Trust CA cert on brand new CentOS 7 install

Per the Katello/Foreman 3.16 instructions:

When I do so after a successful install, I get this:

Is this correct?

Hello, yes.

Awesome! Just making sure.

I installed on a fresh CentOS7 and it was already trusted when I went to the link hence why I asked. Not sure if that info is helpful.

Do you use your custom certificate during installation or did you let katello generate its own CA. If it’s a new katello CA then your browser doesn’t know the root CA and doesn’t trust it. You should not get that message in your browser if you never before use that browser to open any web page on your new katello installation with the new katello CA.

I also wonder why your browser seems to import that certificate. With my Firefox 80 and macOS and Windows it only suggests to save the certificate file and not to open it. So I find it curious that your Firefox seems to handle that differently…

“Do you use your custom certificate during installation or did you let katello generate its own CA.”

I did not custom options on install. I followed the steps outlined on this website to install Katello/Foreman on a brand new CentOS 7 installation.

“You should not get that message in your browser if you never before use that browser to open any web page on your new katello installation with the new katello CA.”

Hence why I made this thread. I reverted my server to a snapshot before katello installation. This time I:

  • Never opened Firefox
  • Installed Katello/Foreman
  • Opened Firefox
  • Went to the .crt link

This is the result:

Still get the same message.

Script I use:

O.K. You did not say that you are running Firefox locally on the server.

As a start verify if the message is correct: check the subject and issuer name of the certificate with openssl

openssl x509 -in /var/www/html/pub/katello-server-ca.crt -noout -subject -issuer -startdate -enddate

then open the Certificate Manager in Firefox and check the list of authorities and servers if that subject & issuer is really already installed.

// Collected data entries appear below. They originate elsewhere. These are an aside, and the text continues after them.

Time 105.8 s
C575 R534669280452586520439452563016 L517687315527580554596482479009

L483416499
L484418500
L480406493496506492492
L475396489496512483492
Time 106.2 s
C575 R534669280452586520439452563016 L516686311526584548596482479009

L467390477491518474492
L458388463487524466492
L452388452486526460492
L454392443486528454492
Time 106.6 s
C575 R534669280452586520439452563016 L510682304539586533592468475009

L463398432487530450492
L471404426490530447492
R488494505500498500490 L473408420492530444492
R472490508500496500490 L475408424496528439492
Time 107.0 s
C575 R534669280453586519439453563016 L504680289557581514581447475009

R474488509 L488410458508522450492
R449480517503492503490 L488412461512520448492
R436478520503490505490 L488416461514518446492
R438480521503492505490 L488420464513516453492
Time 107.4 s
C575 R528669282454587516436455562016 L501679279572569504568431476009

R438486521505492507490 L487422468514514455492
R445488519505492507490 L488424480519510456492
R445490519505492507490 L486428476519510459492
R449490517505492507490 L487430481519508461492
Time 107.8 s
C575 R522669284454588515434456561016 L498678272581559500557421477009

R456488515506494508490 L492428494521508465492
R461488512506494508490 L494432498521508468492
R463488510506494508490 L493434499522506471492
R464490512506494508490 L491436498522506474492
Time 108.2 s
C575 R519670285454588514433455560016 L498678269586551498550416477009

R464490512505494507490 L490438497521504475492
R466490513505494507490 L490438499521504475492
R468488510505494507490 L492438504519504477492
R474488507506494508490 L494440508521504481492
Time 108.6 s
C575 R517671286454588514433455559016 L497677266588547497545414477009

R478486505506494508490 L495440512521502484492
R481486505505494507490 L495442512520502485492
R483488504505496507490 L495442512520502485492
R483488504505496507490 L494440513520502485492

“O.K. You did not say that you are running Firefox locally on the server”

I’m sorry. If there is another browser on a brand new CentOS 7 install then I’m not aware.

Results from your request (There was nothing Foreman/Katello related in the “Servers” tab):

Well, I usually use my browser on my desktop and we never install client tools/browsers on servers as they are servers and not browsing stations…

Either way, foreman/katello installs the certificate in the system directories. If you run Firefox on the server itself Firefox picks them up there, thus recognizing them as “System Trust” and there is no need to import them.

However, if you use your browser on your desktop and connect to the server using that it will refuse the connection as it does not know the CA certificate. To prevent that you can import the certificate first or you can go the usual path and set up an exception for the server…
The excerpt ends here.